ISIS Bodies Dropped At Hospital As Fighting Around Kobani Continues To Explode
Despite reports that U.S. coalition airstrikes aren’t having much impact in the fight against ISIS, the fact that 70 bodies of the Islamic terrorist group’s fighters were dropped off at a hospital over the last four days says otherwise.
The hospital is located in the Syrian town of Tal Abyad, on the Turkish border, about 50 miles from Raqqa, reports CNN.
ISIS (The Islamic State in Iraq and Syria) invaded and took over Raqqa last year, its brutal and unforgiving fighters terrorizing the town’s populace to impose their interpretation of Islamic law on the people, slaughtering the men, raping the women, and even inexplicably beheading children. According to CNN, Raqqa was a liberal city before ISIS stormed in and made it “a kind of headquarters.”
Particularly around another Syrian border town, the city of Kobani, the U.S. led coalition airstrikes do appear to have had a significant impact.

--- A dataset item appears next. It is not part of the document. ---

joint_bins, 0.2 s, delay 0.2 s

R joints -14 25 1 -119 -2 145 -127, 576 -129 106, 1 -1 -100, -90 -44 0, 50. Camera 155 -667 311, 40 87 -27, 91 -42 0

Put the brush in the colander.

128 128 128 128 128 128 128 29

Just weeks ago the city was reportedly ready to fall into the hands of the ISIS Islamic terrorist militants, and intimidating black ISIS flags were even planted on hilltops around Kobani.
But with the aid of the airstrikes, Kurdish and Iraqi fighters slowly gained the upper hand, battling the ISIS militants on the ground, pushing them back despite the terrorist group’s best efforts.

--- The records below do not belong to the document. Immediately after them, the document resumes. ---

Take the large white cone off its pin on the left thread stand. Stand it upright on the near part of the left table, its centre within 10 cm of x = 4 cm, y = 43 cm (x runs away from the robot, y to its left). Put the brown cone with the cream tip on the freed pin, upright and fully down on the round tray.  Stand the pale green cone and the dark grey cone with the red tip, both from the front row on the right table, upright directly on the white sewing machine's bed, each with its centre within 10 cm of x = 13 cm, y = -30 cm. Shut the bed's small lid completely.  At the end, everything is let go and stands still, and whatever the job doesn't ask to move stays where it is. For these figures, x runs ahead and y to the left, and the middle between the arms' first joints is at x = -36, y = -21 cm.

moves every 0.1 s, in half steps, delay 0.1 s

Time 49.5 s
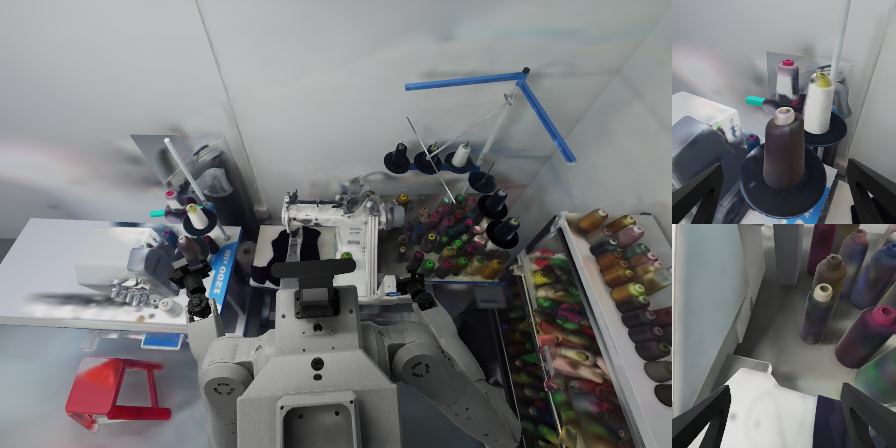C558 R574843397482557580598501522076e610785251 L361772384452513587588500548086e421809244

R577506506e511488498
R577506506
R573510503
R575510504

Reports of Kurdish troops gathering the bodies of dead ISIS militants and removing them from the suburban battlefields in and around Kobani, also points to a turn of the tide against ISIS.

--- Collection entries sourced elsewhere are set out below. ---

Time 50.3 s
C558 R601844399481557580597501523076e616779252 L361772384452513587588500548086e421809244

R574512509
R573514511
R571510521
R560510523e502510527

“We know we’ve killed several hundreds of them (ISIS militants),” reported Pentagon spokesperson, Rear Admiral John Kirby.
The strategy against ISIS is working, U.S. Central Command General Lloyd Austin said on Friday. However, the strategy against ISIS was working but would require “strategic patience,” and Kobani still could fall.
Al Arabiya News seems to concur, reporting that Kobani is seeing its “fiercest fighting in days.”
There was heavy fighting overnight into Sunday in Kobani, as the ISIS militants lobbed mortars at the Kurdish defenders. ISIS also used car bombs in their attacks, according to local sources and a monitoring group speaking on Sunday.
ISIS, “which controls much of Syria and Iraq,” according to Al Arabiya, shot off 44 mortars into Kurdish controlled areas of Kobani on Saturday, some of the errant shells landing just over the border in Turkey.
The British-based Syrian Observatory for Human Rights said ISIS added to the 44 total with an additional four more mortars popped off Sunday.
U.S. coalition led airstrikes, meanwhile, have slowed for the intense campaign of the past week when there were at least 50 attacks conducted against ISIS positions.